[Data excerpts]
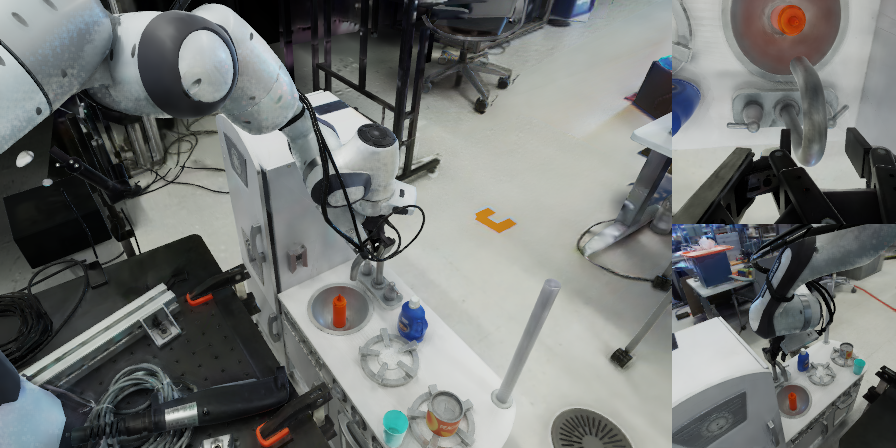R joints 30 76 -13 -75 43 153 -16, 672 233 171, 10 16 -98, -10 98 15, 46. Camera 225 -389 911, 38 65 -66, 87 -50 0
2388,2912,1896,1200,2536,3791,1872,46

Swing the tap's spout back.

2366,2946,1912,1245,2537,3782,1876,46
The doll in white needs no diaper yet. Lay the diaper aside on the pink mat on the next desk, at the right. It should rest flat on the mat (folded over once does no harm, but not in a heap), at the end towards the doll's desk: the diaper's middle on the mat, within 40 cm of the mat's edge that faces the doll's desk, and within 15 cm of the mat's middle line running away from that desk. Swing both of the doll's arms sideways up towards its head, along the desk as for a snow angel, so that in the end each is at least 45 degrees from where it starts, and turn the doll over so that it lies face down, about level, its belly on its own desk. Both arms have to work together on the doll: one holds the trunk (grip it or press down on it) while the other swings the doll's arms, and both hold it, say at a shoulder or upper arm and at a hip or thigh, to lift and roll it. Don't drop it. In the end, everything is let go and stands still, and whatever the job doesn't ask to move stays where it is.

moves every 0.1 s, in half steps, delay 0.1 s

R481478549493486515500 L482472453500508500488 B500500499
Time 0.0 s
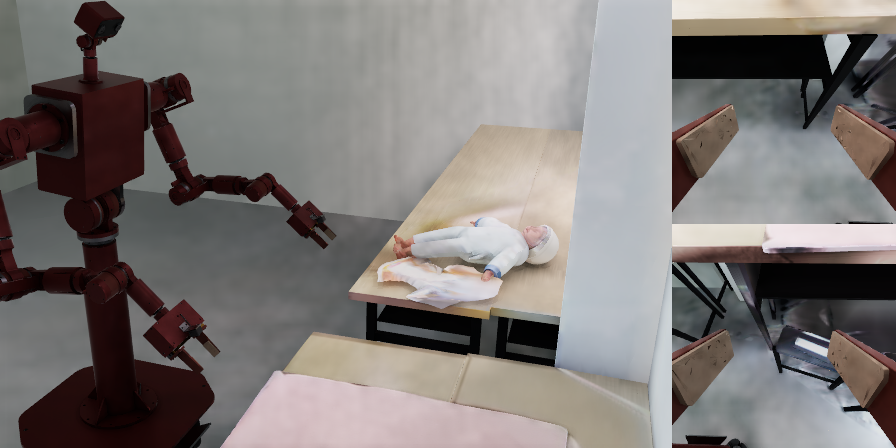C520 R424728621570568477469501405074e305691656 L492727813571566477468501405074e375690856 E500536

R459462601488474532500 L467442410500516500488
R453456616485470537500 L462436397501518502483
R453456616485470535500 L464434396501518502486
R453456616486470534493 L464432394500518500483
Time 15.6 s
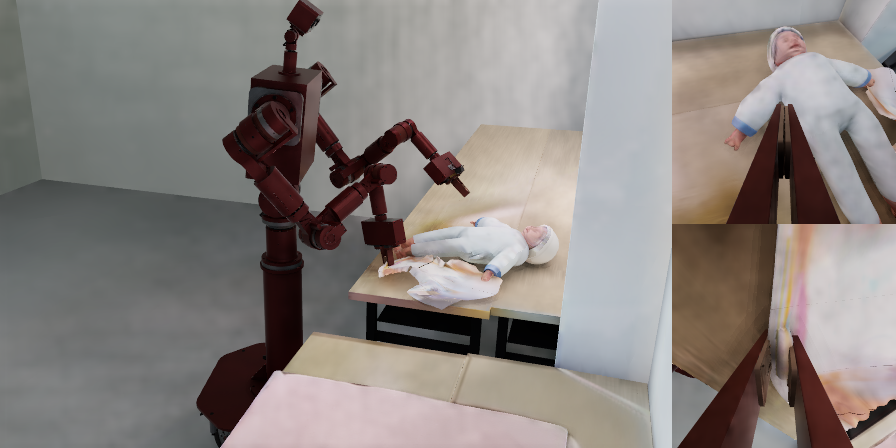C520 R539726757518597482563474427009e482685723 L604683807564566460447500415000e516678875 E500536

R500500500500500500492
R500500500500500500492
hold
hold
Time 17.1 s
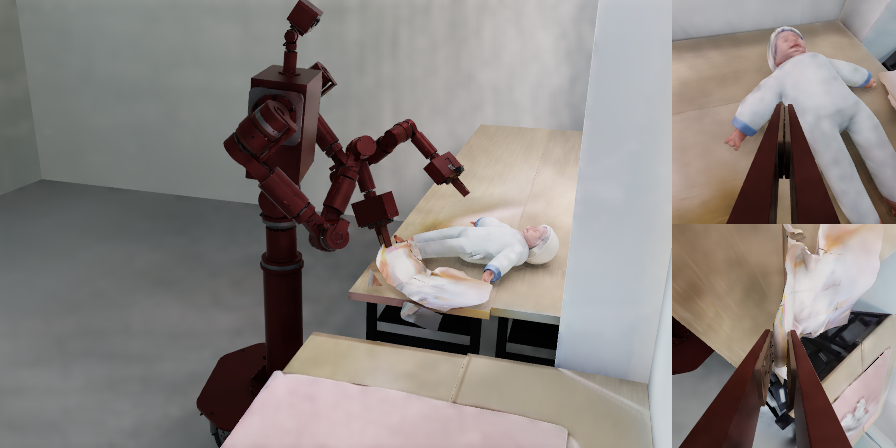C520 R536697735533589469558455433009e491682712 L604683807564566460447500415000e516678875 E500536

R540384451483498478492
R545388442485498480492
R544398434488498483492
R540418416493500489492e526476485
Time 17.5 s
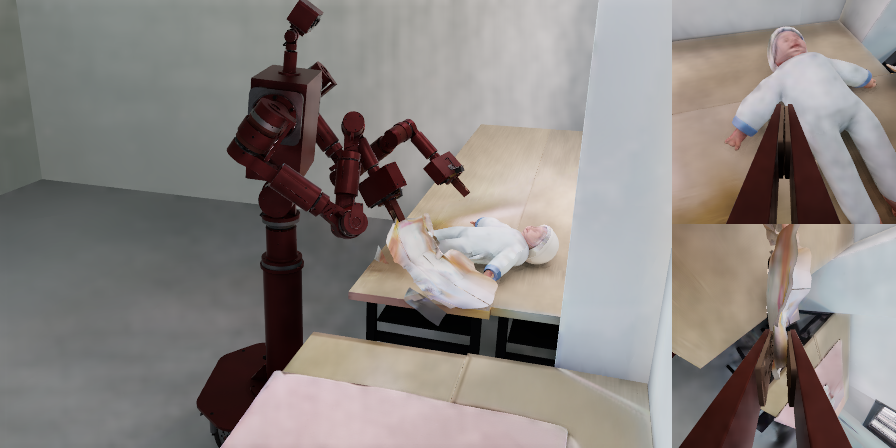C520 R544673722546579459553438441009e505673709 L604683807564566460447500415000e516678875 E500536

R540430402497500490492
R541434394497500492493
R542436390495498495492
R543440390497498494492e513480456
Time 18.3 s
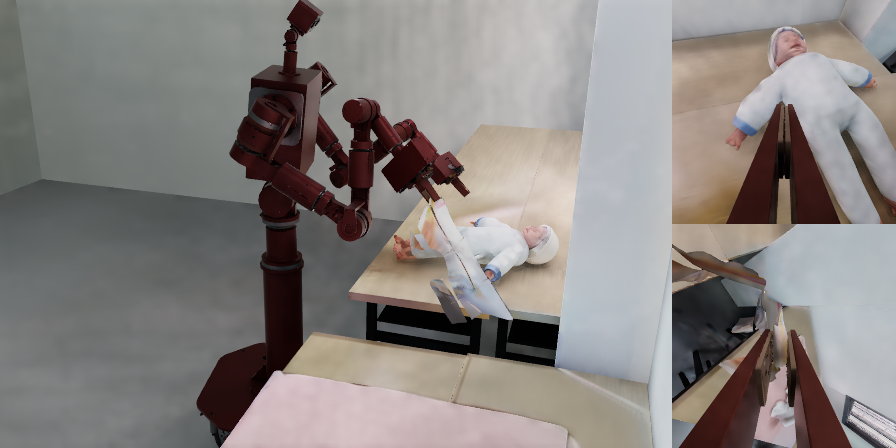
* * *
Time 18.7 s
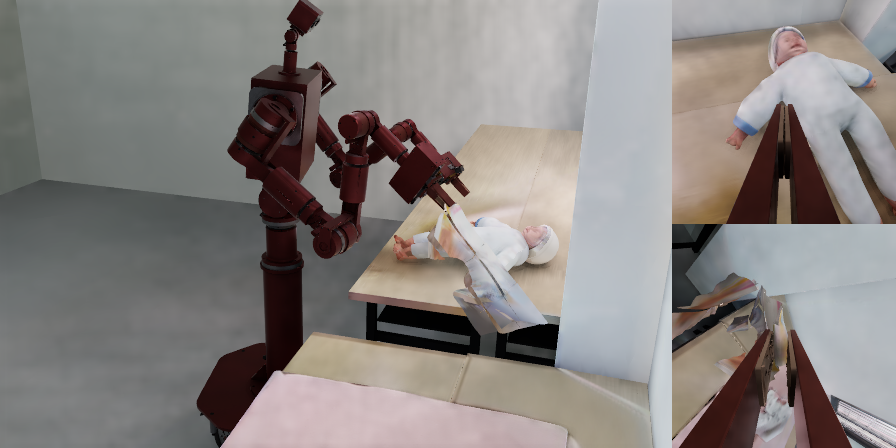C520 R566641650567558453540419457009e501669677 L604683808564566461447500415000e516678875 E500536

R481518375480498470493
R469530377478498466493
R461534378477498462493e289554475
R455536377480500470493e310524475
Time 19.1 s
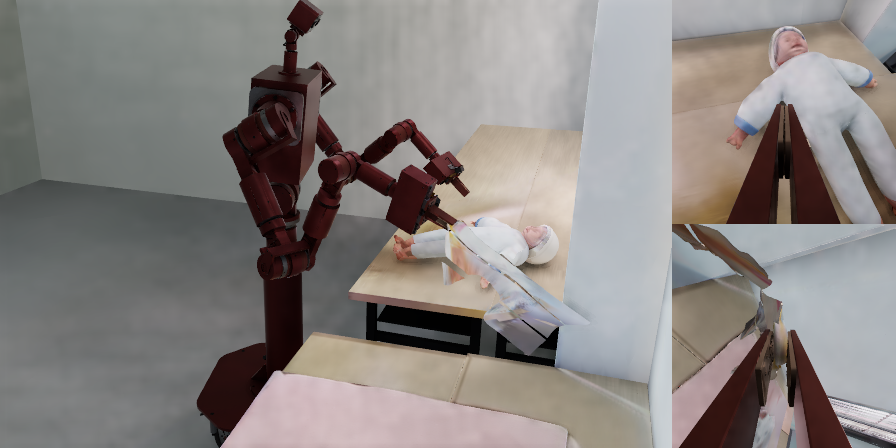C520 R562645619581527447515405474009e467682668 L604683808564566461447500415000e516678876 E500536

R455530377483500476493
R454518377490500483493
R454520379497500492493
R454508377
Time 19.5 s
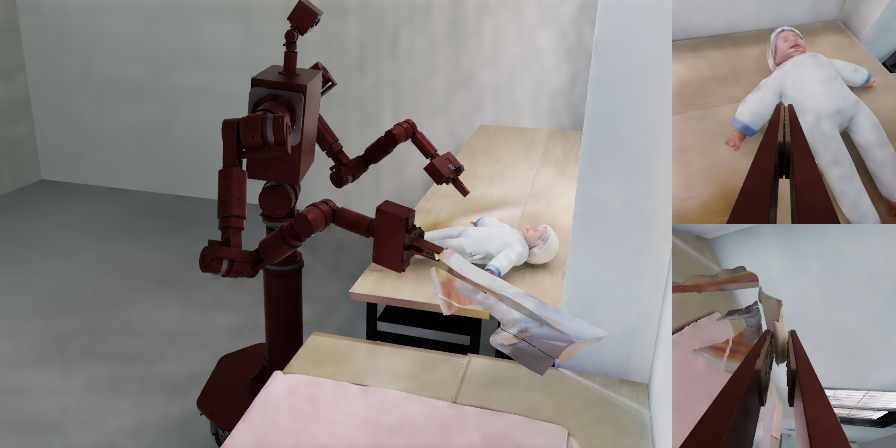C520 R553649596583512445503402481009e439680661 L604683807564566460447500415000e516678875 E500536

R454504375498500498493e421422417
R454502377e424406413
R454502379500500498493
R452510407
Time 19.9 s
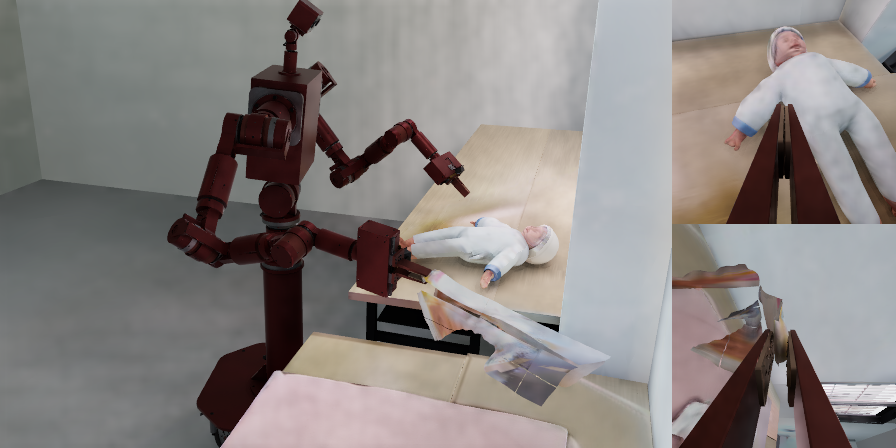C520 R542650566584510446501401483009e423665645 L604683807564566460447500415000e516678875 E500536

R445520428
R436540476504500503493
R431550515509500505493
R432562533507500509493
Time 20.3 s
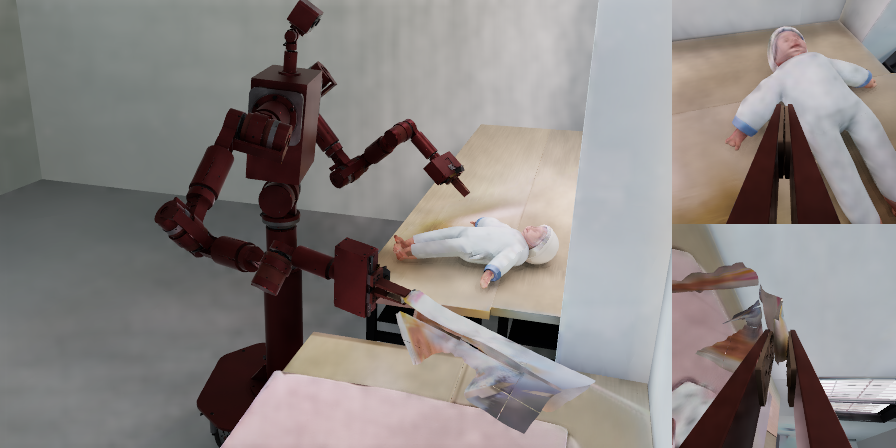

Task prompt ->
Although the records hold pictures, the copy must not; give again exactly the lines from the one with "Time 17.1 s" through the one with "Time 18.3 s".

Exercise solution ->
Time 17.1 s
C520 R536697735533589469558455433009e491682712 L604683807564566460447500415000e516678875 E500536

R540384451483498478492
R545388442485498480492
R544398434488498483492
R540418416493500489492e526476485
Time 17.5 s
C520 R544673722546579459553438441009e505673709 L604683807564566460447500415000e516678875 E500536

R540430402497500490492
R541434394497500492493
R542436390495498495492
R543440390497498494492e513480456
Time 18.3 s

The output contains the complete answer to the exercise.